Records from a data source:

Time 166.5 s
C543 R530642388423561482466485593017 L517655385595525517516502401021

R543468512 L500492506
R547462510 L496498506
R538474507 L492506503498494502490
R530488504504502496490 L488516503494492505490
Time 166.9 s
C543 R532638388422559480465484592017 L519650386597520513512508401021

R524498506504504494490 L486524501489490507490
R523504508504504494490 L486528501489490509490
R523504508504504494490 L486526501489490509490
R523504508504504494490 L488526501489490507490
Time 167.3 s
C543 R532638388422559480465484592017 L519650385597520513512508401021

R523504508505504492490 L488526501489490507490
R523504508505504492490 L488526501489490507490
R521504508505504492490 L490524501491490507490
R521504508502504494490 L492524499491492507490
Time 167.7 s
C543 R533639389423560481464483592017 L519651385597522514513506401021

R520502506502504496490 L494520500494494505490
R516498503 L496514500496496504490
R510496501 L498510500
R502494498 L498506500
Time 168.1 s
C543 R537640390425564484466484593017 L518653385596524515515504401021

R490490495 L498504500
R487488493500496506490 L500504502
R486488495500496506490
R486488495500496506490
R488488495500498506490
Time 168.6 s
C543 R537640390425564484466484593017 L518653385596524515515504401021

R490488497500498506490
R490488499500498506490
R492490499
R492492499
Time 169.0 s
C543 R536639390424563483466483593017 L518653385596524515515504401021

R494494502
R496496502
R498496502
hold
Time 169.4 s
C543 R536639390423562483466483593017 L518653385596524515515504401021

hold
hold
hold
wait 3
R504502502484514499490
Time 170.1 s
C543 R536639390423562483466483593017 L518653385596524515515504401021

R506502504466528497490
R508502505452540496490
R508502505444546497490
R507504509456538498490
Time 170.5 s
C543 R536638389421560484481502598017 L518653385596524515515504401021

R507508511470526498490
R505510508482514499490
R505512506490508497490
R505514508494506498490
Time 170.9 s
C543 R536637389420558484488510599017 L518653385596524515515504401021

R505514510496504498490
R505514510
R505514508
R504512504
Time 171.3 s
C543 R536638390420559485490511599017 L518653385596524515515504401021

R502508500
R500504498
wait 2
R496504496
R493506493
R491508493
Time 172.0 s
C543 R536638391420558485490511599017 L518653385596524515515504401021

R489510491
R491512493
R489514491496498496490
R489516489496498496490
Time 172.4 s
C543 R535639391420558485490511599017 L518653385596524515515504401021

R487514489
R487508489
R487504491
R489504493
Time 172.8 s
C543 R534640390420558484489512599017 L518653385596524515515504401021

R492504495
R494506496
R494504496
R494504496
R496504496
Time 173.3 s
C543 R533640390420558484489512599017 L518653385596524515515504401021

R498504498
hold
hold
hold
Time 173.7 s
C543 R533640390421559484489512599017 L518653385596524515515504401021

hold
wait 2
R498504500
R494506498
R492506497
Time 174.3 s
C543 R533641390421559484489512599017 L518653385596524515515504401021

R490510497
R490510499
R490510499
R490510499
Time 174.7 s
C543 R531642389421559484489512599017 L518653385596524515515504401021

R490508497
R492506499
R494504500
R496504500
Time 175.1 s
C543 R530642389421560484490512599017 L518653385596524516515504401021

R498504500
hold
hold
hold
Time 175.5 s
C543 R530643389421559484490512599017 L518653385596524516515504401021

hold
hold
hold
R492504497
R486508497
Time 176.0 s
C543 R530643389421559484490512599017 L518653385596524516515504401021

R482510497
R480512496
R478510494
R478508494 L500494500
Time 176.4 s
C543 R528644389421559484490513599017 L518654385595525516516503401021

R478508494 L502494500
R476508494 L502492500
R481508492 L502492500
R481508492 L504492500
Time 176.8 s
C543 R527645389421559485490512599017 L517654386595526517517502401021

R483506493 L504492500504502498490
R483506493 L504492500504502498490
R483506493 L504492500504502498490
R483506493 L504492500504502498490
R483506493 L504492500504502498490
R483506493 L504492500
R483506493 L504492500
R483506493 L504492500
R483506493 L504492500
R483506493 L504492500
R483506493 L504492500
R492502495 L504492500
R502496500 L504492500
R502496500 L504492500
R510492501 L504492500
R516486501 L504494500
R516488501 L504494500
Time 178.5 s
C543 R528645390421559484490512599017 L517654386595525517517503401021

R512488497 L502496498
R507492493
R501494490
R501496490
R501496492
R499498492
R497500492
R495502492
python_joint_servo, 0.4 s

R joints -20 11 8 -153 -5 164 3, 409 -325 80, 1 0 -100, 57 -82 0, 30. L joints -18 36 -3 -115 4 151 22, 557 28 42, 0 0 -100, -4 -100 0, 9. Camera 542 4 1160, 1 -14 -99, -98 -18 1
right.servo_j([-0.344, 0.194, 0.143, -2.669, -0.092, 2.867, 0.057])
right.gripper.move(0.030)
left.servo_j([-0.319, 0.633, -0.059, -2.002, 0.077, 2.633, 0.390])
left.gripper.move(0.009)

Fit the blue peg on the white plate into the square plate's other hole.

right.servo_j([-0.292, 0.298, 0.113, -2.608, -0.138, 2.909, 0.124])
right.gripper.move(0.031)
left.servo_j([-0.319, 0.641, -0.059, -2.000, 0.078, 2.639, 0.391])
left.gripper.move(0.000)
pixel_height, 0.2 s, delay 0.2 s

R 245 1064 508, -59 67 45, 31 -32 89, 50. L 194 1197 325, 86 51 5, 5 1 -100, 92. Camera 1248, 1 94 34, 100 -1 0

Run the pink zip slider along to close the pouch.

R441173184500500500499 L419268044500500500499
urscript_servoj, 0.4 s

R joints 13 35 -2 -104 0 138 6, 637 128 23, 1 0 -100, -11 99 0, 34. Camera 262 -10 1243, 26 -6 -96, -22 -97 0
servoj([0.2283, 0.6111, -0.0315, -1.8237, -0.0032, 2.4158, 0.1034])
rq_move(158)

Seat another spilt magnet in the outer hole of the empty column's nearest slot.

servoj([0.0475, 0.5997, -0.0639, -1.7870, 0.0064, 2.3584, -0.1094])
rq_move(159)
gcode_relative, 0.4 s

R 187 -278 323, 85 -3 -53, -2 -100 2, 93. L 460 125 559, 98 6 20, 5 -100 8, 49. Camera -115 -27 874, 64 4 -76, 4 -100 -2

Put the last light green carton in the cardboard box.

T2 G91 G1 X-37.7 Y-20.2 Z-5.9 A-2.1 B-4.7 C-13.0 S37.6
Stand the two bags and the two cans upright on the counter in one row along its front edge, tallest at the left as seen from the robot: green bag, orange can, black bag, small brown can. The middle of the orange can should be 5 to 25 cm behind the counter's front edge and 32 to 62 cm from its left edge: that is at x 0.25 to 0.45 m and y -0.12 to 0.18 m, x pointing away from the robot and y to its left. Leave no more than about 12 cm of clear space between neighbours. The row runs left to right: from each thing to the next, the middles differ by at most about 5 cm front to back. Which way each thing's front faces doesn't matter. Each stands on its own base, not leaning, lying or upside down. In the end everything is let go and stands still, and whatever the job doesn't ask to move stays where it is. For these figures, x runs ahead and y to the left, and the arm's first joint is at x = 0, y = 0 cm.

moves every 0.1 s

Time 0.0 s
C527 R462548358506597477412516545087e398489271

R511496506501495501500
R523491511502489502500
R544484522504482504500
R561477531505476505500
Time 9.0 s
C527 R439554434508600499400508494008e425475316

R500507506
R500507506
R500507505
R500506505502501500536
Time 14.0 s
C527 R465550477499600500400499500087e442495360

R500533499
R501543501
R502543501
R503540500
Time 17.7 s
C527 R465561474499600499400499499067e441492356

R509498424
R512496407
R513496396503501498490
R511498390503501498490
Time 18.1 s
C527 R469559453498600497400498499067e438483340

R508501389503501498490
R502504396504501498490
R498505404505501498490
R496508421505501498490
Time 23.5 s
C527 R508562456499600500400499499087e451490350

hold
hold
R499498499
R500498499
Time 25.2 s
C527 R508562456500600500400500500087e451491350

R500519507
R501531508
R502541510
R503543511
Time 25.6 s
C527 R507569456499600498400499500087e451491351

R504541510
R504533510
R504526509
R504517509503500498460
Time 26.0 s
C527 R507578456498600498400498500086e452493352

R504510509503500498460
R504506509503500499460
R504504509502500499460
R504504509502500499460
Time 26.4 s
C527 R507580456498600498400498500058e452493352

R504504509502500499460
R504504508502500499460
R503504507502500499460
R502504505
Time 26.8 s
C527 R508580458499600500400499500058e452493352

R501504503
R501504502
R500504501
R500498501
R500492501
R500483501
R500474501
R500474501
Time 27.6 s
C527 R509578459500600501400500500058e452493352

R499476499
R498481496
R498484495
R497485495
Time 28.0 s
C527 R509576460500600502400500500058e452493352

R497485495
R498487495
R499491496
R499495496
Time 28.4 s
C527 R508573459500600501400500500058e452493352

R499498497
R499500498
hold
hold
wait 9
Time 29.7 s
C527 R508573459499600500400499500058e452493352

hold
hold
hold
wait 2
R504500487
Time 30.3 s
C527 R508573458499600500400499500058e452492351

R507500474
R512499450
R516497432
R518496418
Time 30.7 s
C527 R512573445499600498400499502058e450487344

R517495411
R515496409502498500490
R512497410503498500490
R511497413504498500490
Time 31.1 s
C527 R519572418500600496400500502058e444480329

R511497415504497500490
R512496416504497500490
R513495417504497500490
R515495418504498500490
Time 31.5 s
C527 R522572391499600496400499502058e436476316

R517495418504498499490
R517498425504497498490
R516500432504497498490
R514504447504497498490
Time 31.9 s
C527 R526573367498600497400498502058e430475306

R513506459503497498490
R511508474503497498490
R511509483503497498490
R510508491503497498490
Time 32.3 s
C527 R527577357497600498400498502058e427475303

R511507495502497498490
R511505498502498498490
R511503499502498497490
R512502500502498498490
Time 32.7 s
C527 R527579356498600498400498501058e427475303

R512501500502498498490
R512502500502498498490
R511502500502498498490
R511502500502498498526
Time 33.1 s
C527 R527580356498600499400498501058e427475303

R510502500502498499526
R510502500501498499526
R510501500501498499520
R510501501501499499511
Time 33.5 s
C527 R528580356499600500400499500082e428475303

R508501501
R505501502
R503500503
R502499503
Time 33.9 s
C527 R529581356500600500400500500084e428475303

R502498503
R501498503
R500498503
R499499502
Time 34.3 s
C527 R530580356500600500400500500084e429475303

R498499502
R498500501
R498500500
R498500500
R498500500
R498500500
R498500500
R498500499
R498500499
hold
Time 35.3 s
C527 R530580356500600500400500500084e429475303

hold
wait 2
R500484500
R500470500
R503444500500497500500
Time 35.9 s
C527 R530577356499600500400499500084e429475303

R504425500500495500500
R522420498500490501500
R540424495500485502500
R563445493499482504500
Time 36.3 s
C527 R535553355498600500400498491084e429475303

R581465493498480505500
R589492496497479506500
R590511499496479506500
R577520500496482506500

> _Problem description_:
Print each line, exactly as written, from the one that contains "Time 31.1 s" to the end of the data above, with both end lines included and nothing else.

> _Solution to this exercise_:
Time 31.1 s
C527 R519572418500600496400500502058e444480329

R511497415504497500490
R512496416504497500490
R513495417504497500490
R515495418504498500490
Time 31.5 s
C527 R522572391499600496400499502058e436476316

R517495418504498499490
R517498425504497498490
R516500432504497498490
R514504447504497498490
Time 31.9 s
C527 R526573367498600497400498502058e430475306

R513506459503497498490
R511508474503497498490
R511509483503497498490
R510508491503497498490
Time 32.3 s
C527 R527577357497600498400498502058e427475303

R511507495502497498490
R511505498502498498490
R511503499502498497490
R512502500502498498490
Time 32.7 s
C527 R527579356498600498400498501058e427475303

R512501500502498498490
R512502500502498498490
R511502500502498498490
R511502500502498498526
Time 33.1 s
C527 R527580356498600499400498501058e427475303

R510502500502498499526
R510502500501498499526
R510501500501498499520
R510501501501499499511
Time 33.5 s
C527 R528580356499600500400499500082e428475303

R508501501
R505501502
R503500503
R502499503
Time 33.9 s
C527 R529581356500600500400500500084e428475303

R502498503
R501498503
R500498503
R499499502
Time 34.3 s
C527 R530580356500600500400500500084e429475303

R498499502
R498500501
R498500500
R498500500
R498500500
R498500500
R498500500
R498500499
R498500499
hold
Time 35.3 s
C527 R530580356500600500400500500084e429475303

hold
wait 2
R500484500
R500470500
R503444500500497500500
Time 35.9 s
C527 R530577356499600500400499500084e429475303

R504425500500495500500
R522420498500490501500
R540424495500485502500
R563445493499482504500
Time 36.3 s
C527 R535553355498600500400498491084e429475303

R581465493498480505500
R589492496497479506500
R590511499496479506500
R577520500496482506500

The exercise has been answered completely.